- Born: 25 September 1873
- Died: 4 March 1932 (aged 58) Kitzbühel, Austria
- Allegiance: United Kingdom
- Branch: Royal Navy
- Rank: Vice-Admiral
- Conflicts: First World War
- Awards: Distinguished Service Order

= Fawcet Wray =

Vice-Admiral Fawcet Wray DSO (1873 – 1932) was a senior Royal Navy officer.

==Naval career==
Born on 25 September 1873, Fawcet Wray was educated at Bedford School and at Britannia Royal Naval College.

He was promoted to the rank of lieutenant in 1894 and specialised in gunnery. From April 1900 he served as gunnery lieutenant on the battleship HMS Royal Sovereign, in the Mediterranean Fleet. He was Flag Commander to Lord Charles Beresford between 1905 and 1908, commanded HMS Foresight between 1909 and 1910, HMS Defence between 1913 and 1914.

As flag captain to Rear-Admiral Ernest Troubridge, he played a major role in the outcome of the pursuit of Goeben and Breslau, a German battlecruiser and a light cruiser, respectively. Wray persuaded Troubridge to not engage Goeben, whose 11-inch main guns outranged those of Troubridge's ships. Both Wray and Troubridge were heavily criticised for this decision (the transfer of Goeben and Breslau to the Turks helped influence the previously neutral Ottoman Empire to join the Central powers), and both were brought before a court-martial. Although the verdict was in their favour, their reputations were severely damaged.

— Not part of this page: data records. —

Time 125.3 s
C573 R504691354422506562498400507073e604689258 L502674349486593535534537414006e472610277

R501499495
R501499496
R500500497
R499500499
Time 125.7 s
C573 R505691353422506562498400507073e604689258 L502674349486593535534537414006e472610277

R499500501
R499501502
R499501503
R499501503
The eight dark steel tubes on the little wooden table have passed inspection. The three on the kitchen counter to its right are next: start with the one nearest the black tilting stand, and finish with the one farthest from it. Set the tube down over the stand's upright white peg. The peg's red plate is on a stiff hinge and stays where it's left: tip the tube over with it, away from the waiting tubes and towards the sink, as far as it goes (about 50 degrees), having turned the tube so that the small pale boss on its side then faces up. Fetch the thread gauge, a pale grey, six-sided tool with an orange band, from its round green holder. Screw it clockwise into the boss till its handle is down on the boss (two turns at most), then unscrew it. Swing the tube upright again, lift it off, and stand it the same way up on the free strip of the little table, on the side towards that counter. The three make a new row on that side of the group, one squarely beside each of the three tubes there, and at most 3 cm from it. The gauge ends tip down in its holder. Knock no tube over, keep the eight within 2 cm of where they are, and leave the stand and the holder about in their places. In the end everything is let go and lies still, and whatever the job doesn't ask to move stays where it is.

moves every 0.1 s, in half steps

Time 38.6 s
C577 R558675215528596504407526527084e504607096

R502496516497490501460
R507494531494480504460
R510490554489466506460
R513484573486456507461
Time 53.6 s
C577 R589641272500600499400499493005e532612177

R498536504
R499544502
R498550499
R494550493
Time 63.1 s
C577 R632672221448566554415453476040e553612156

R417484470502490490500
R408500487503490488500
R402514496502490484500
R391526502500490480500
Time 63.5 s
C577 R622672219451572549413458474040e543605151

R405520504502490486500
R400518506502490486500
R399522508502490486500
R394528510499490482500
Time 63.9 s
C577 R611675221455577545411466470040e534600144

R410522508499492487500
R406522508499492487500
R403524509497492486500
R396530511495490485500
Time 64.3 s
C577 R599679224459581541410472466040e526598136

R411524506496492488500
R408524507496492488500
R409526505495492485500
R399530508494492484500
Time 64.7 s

He commanded HMS Talbot in 1915 during the Gallipoli Campaign, for which he was commended by King George V and awarded the Distinguished Service Order. He commanded HMS Drake between 1916 and 1917, and HMS Berwick and HMS Caesar in 1918.

Captain Fawcet Wray was promoted to the rank of rear-admiral on 2 May 1922 and to the rank of vice-admiral on 2 July 1927.

He died in Kitzbühel, Austria, on 4 March 1932. The Times reported that he collapsed whilst skiing and died almost instantly.